Army To Transfer Four Armored Gun Systems To 82nd Airborne Division


The Army last week approved the transfer of four M8 Armored Gun Systems from contractor storage facilities to the 82nd Airborne Division at Ft. Bragg, NC, sources say, marking the first time the vehicles will be used by the service since the program was terminated in 1996.

Proposed in the 1980s as a lightweight combat vehicle that could fit aboard a C-130, the AGS was canceled as the Army struggled to pay for other priorities. Contractor United Defense LP, which fought the cancellation decision, has five M8 AGS vehicles in stock -- four in York, PA, and one in San Jose, CA.

The 18th Airborne Corps at Ft. Bragg recently passed along an “operational needs statement” to Army Forces Command that spells out the division’s need for a rapidly deployable vehicle with firepower that could be dropped from an aircraft (Inside the Army, Feb. 16, p1). The Army’s operations and plans office, or “G-3,” has been reviewing the requirement with Training and Doctrine Command.

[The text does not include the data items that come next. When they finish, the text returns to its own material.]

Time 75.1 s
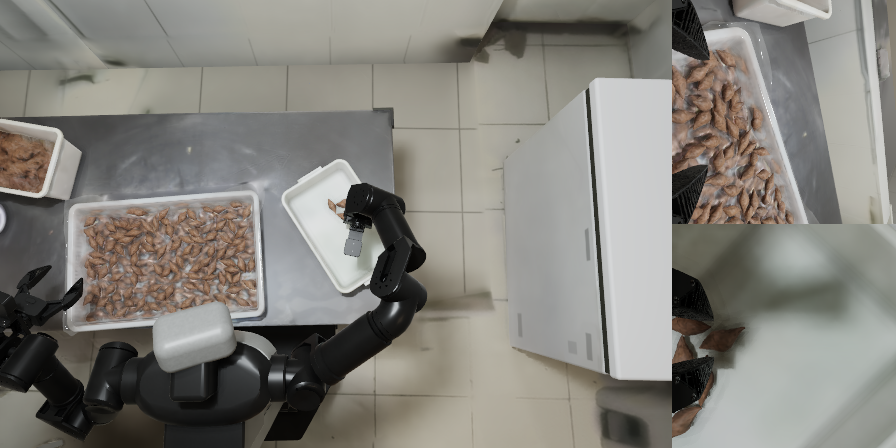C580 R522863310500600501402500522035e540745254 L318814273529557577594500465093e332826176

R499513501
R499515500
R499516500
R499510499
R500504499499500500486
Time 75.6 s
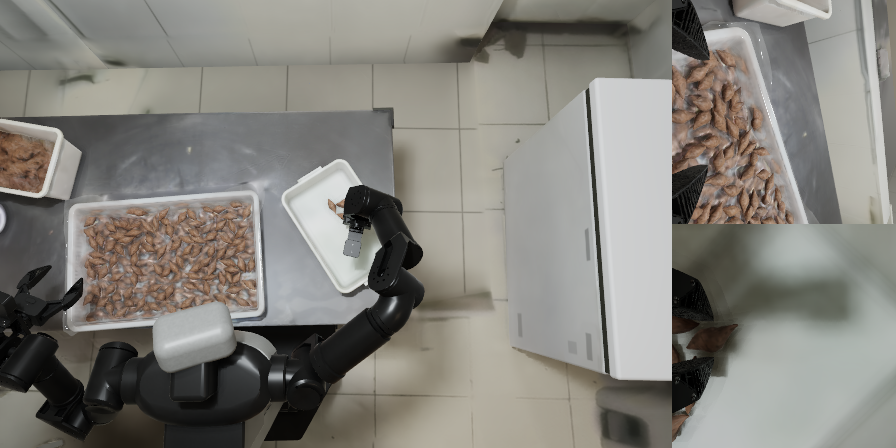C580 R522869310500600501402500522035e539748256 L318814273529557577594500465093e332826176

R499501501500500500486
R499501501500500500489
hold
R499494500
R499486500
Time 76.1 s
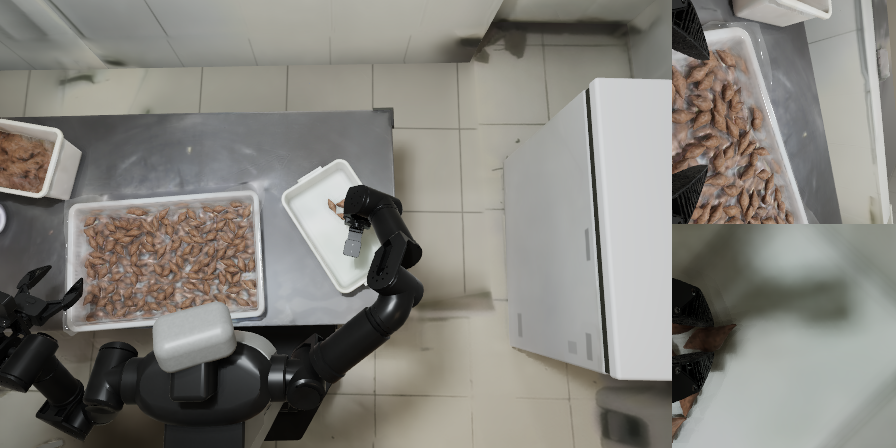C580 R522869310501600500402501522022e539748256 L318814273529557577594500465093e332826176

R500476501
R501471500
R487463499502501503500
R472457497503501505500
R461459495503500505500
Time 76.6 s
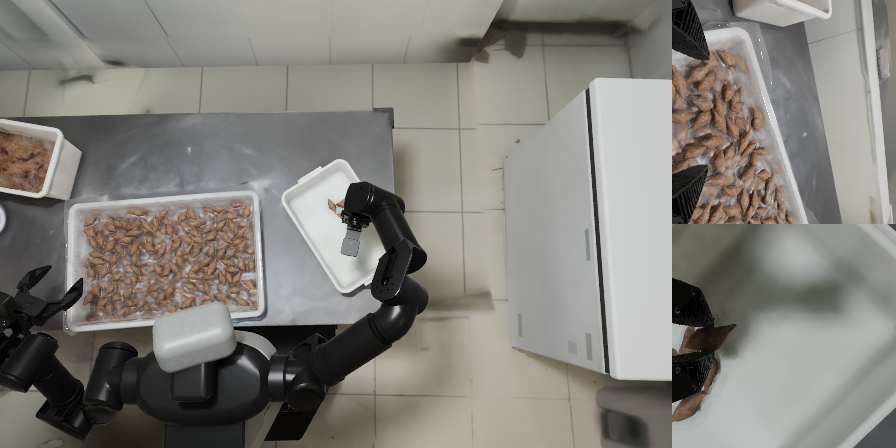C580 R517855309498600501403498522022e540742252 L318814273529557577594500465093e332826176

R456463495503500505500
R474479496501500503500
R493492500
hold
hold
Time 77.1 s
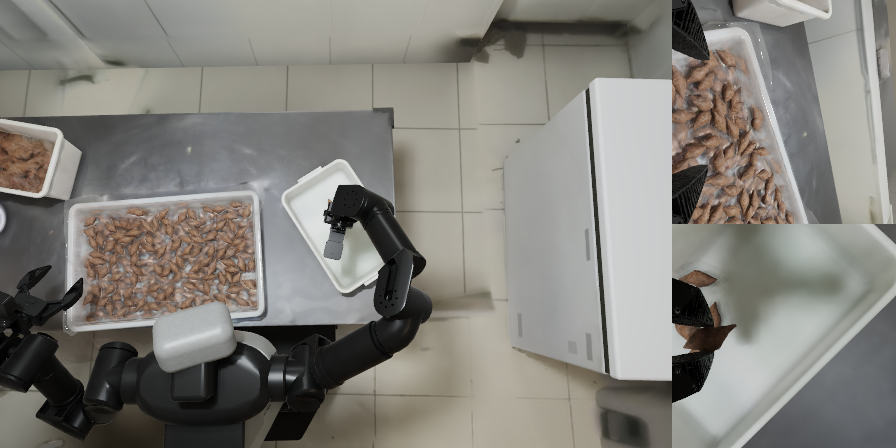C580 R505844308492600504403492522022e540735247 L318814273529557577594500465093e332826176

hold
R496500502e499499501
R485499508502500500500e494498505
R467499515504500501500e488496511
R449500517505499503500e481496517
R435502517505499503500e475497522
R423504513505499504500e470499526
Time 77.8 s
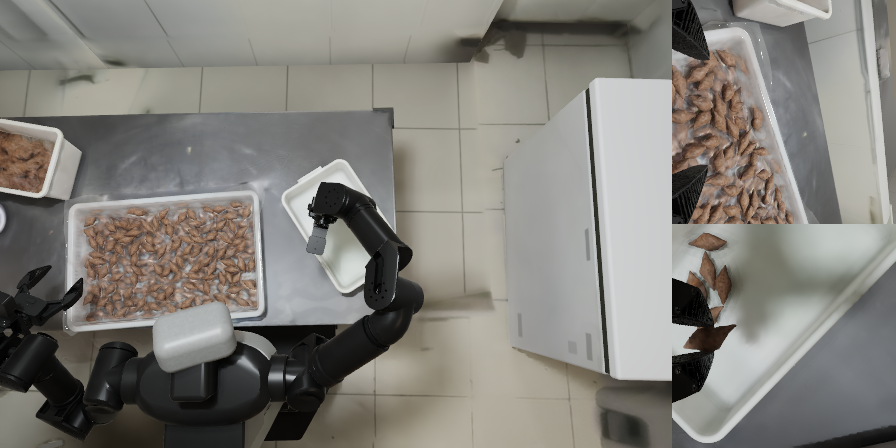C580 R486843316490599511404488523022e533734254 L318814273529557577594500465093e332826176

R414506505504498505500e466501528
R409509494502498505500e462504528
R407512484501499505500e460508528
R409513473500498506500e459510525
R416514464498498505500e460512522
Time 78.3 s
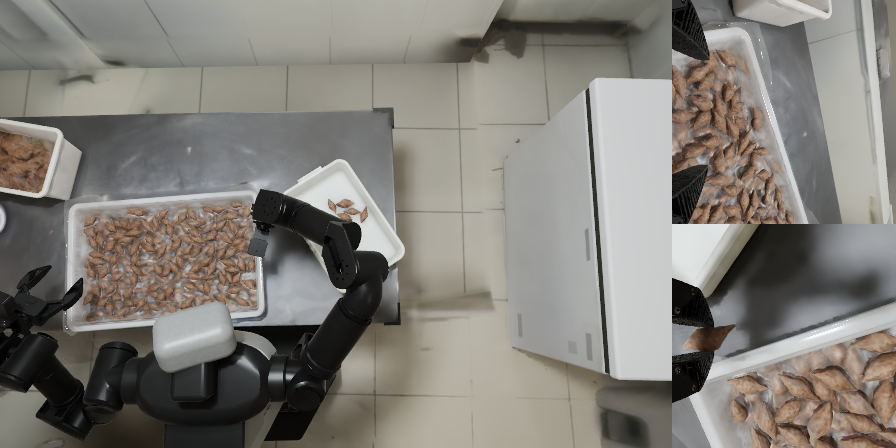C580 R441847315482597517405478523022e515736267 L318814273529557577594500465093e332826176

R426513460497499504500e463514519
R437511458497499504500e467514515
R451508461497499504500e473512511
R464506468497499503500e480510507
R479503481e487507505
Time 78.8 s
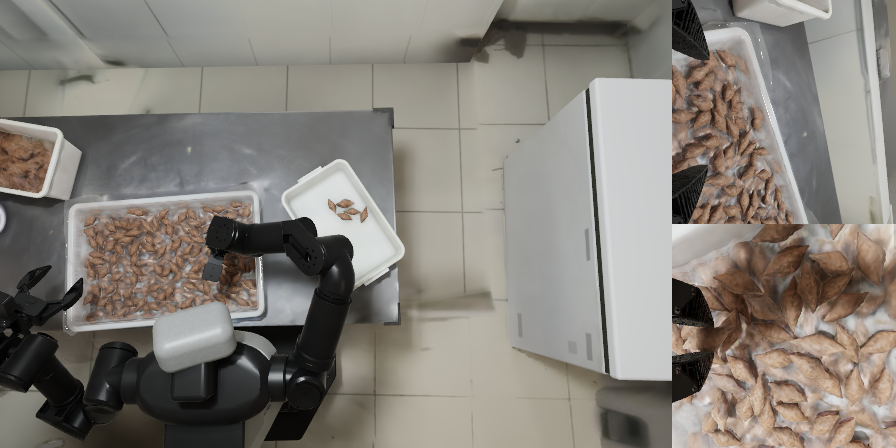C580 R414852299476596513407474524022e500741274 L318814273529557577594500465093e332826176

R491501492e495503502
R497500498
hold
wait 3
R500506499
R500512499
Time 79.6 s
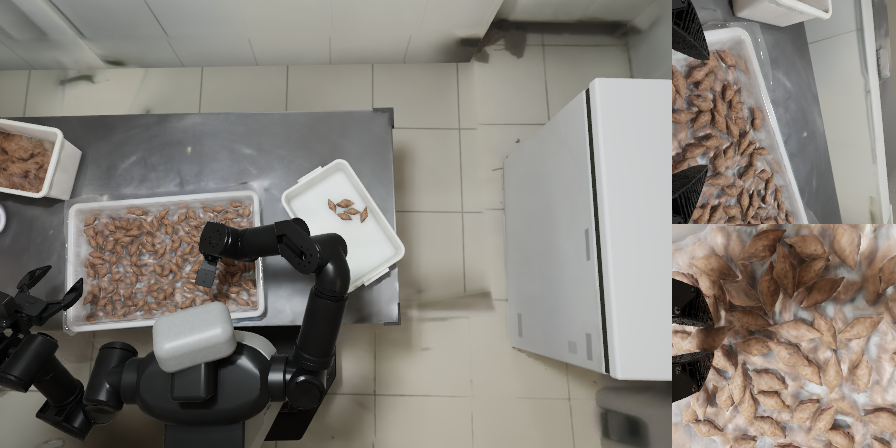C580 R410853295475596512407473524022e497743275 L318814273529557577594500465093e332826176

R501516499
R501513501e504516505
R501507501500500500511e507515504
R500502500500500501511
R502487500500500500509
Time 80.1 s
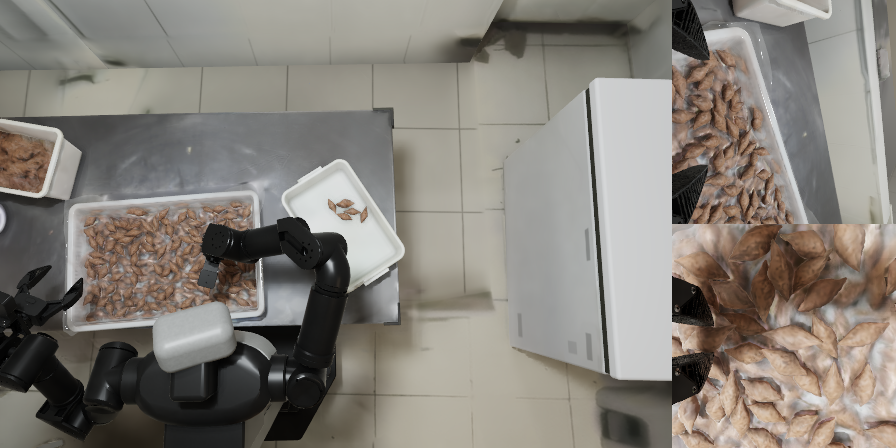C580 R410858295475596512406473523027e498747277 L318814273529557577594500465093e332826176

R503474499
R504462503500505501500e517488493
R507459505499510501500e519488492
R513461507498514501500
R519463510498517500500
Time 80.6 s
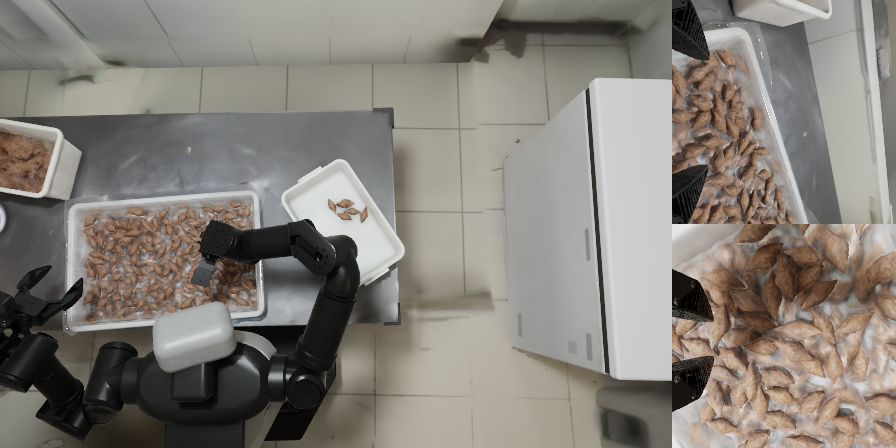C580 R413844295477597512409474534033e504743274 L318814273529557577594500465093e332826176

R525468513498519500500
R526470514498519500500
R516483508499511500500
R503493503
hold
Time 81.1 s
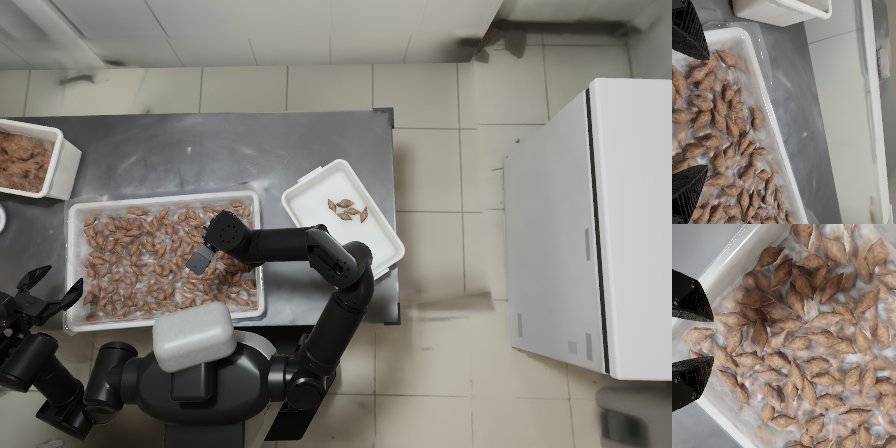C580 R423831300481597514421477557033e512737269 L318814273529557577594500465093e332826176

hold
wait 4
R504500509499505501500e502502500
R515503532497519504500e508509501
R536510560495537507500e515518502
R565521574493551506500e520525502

TRADOC completed its analysis on Feb. 19, and the G-3 approved the needs statement on March 8, authorizing transfer of the existing vehicles to the 82nd Airborne Division, sources say. By press time (March 11), the Army had not released a copy of the approval documents.

According to one source, officials made it clear in the documents that the transfer in “no way should be construed as support for an AGS program.” Instead, it is an attempt to meet the immediate requirement with an interim solution and allow the division to begin developing and refining tactics, techniques and procedures.

The unit expects to receive the vehicles by the end of March, the source said.

Rep. Robin Hayes (R-NC), a member of the House Armed Services Committee whose district includes Ft. Bragg, said he is pleased with the decision, but does not want the transfer to be misconstrued as a move to revive the terminated program.

“To be clear, I am not endorsing one system over another,” Hayes told ITA in a March 12 statement. “I simply believe that, if these existing AGS are combat-worthy, then they should be fully utilized while we await the future technologies that are already in production.

“My priority on this matter is simple -- what can we do to help our soldiers in the field the fastest?” he added. “If our soldiers can utilize these existing systems, then I want these systems in Baghdad rather than in a manufacturing facility in Pennsylvania.”

Hayes asked the Army last December to provide him information on the matter, including how much the transfer would cost and whether spare parts are available to maintain the gun systems. Last week, a spokesman for Hayes said the congressman was told government and contractor costs are estimated at approximately $1 million for one year of support for AGS.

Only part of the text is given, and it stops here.